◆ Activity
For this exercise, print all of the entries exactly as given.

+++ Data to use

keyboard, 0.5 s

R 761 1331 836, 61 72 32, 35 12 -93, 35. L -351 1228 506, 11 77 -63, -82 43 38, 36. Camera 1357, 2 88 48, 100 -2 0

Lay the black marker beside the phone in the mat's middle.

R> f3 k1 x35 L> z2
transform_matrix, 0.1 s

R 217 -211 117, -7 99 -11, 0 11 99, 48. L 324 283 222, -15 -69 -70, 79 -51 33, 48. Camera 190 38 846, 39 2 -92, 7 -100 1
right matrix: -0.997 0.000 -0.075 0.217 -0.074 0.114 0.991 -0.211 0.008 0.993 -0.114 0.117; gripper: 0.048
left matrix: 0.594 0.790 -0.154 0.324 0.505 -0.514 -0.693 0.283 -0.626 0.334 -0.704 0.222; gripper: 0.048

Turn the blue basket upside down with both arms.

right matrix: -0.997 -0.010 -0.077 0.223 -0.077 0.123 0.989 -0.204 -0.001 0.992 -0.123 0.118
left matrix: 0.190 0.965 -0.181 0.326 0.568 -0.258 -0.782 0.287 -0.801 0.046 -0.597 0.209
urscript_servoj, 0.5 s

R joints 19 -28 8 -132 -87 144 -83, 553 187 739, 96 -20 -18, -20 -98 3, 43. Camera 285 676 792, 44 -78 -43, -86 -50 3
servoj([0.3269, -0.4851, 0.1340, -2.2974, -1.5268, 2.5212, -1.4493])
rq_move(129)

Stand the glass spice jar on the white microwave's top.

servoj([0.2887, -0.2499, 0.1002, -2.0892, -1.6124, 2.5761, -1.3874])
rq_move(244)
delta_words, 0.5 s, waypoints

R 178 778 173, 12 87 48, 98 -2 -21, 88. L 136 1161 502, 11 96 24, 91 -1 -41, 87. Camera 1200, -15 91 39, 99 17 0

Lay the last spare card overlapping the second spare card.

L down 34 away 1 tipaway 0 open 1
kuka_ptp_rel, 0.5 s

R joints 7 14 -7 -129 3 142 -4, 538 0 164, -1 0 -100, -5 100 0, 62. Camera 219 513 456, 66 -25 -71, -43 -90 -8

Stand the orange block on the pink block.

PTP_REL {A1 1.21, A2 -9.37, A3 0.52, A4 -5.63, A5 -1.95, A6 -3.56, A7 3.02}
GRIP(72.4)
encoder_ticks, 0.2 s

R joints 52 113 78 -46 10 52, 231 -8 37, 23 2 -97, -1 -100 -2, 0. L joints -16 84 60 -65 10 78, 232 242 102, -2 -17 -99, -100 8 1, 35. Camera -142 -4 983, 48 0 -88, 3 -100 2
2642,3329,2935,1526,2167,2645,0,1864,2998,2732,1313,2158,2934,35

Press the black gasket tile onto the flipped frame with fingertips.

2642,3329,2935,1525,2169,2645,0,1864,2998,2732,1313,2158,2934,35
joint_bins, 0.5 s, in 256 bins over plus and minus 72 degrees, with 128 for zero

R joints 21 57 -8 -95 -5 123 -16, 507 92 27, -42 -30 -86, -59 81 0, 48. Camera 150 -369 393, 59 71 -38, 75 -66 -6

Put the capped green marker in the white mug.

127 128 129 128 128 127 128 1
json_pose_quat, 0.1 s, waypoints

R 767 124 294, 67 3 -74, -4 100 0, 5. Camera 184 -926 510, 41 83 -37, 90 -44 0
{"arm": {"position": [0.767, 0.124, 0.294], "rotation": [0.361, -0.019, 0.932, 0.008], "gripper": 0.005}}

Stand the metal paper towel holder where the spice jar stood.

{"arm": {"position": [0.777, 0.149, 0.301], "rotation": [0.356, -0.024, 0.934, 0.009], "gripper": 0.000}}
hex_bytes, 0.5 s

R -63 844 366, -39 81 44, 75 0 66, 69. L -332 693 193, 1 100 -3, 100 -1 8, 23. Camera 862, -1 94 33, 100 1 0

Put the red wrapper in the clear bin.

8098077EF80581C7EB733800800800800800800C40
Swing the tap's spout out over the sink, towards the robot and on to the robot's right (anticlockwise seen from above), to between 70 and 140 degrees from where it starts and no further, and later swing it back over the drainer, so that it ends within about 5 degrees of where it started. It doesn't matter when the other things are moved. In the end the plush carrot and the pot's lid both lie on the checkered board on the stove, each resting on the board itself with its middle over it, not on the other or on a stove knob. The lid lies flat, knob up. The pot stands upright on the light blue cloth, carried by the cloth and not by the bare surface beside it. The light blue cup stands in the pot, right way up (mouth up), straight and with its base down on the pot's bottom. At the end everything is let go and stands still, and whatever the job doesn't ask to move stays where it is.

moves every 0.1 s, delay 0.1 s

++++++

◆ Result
keyboard, 0.5 s

R 761 1331 836, 61 72 32, 35 12 -93, 35. L -351 1228 506, 11 77 -63, -82 43 38, 36. Camera 1357, 2 88 48, 100 -2 0

Lay the black marker beside the phone in the mat's middle.

R> f3 k1 x35 L> z2
transform_matrix, 0.1 s

R 217 -211 117, -7 99 -11, 0 11 99, 48. L 324 283 222, -15 -69 -70, 79 -51 33, 48. Camera 190 38 846, 39 2 -92, 7 -100 1
right matrix: -0.997 0.000 -0.075 0.217 -0.074 0.114 0.991 -0.211 0.008 0.993 -0.114 0.117; gripper: 0.048
left matrix: 0.594 0.790 -0.154 0.324 0.505 -0.514 -0.693 0.283 -0.626 0.334 -0.704 0.222; gripper: 0.048

Turn the blue basket upside down with both arms.

right matrix: -0.997 -0.010 -0.077 0.223 -0.077 0.123 0.989 -0.204 -0.001 0.992 -0.123 0.118
left matrix: 0.190 0.965 -0.181 0.326 0.568 -0.258 -0.782 0.287 -0.801 0.046 -0.597 0.209
urscript_servoj, 0.5 s

R joints 19 -28 8 -132 -87 144 -83, 553 187 739, 96 -20 -18, -20 -98 3, 43. Camera 285 676 792, 44 -78 -43, -86 -50 3
servoj([0.3269, -0.4851, 0.1340, -2.2974, -1.5268, 2.5212, -1.4493])
rq_move(129)

Stand the glass spice jar on the white microwave's top.

servoj([0.2887, -0.2499, 0.1002, -2.0892, -1.6124, 2.5761, -1.3874])
rq_move(244)
delta_words, 0.5 s, waypoints

R 178 778 173, 12 87 48, 98 -2 -21, 88. L 136 1161 502, 11 96 24, 91 -1 -41, 87. Camera 1200, -15 91 39, 99 17 0

Lay the last spare card overlapping the second spare card.

L down 34 away 1 tipaway 0 open 1
kuka_ptp_rel, 0.5 s

R joints 7 14 -7 -129 3 142 -4, 538 0 164, -1 0 -100, -5 100 0, 62. Camera 219 513 456, 66 -25 -71, -43 -90 -8

Stand the orange block on the pink block.

PTP_REL {A1 1.21, A2 -9.37, A3 0.52, A4 -5.63, A5 -1.95, A6 -3.56, A7 3.02}
GRIP(72.4)
encoder_ticks, 0.2 s

R joints 52 113 78 -46 10 52, 231 -8 37, 23 2 -97, -1 -100 -2, 0. L joints -16 84 60 -65 10 78, 232 242 102, -2 -17 -99, -100 8 1, 35. Camera -142 -4 983, 48 0 -88, 3 -100 2
2642,3329,2935,1526,2167,2645,0,1864,2998,2732,1313,2158,2934,35

Press the black gasket tile onto the flipped frame with fingertips.

2642,3329,2935,1525,2169,2645,0,1864,2998,2732,1313,2158,2934,35
joint_bins, 0.5 s, in 256 bins over plus and minus 72 degrees, with 128 for zero

R joints 21 57 -8 -95 -5 123 -16, 507 92 27, -42 -30 -86, -59 81 0, 48. Camera 150 -369 393, 59 71 -38, 75 -66 -6

Put the capped green marker in the white mug.

127 128 129 128 128 127 128 1
json_pose_quat, 0.1 s, waypoints

R 767 124 294, 67 3 -74, -4 100 0, 5. Camera 184 -926 510, 41 83 -37, 90 -44 0
{"arm": {"position": [0.767, 0.124, 0.294], "rotation": [0.361, -0.019, 0.932, 0.008], "gripper": 0.005}}

Stand the metal paper towel holder where the spice jar stood.

{"arm": {"position": [0.777, 0.149, 0.301], "rotation": [0.356, -0.024, 0.934, 0.009], "gripper": 0.000}}
hex_bytes, 0.5 s

R -63 844 366, -39 81 44, 75 0 66, 69. L -332 693 193, 1 100 -3, 100 -1 8, 23. Camera 862, -1 94 33, 100 1 0

Put the red wrapper in the clear bin.

8098077EF80581C7EB733800800800800800800C40
Swing the tap's spout out over the sink, towards the robot and on to the robot's right (anticlockwise seen from above), to between 70 and 140 degrees from where it starts and no further, and later swing it back over the drainer, so that it ends within about 5 degrees of where it started. It doesn't matter when the other things are moved. In the end the plush carrot and the pot's lid both lie on the checkered board on the stove, each resting on the board itself with its middle over it, not on the other or on a stove knob. The lid lies flat, knob up. The pot stands upright on the light blue cloth, carried by the cloth and not by the bare surface beside it. The light blue cup stands in the pot, right way up (mouth up), straight and with its base down on the pot's bottom. At the end everything is let go and stands still, and whatever the job doesn't ask to move stays where it is.

moves every 0.1 s, delay 0.1 s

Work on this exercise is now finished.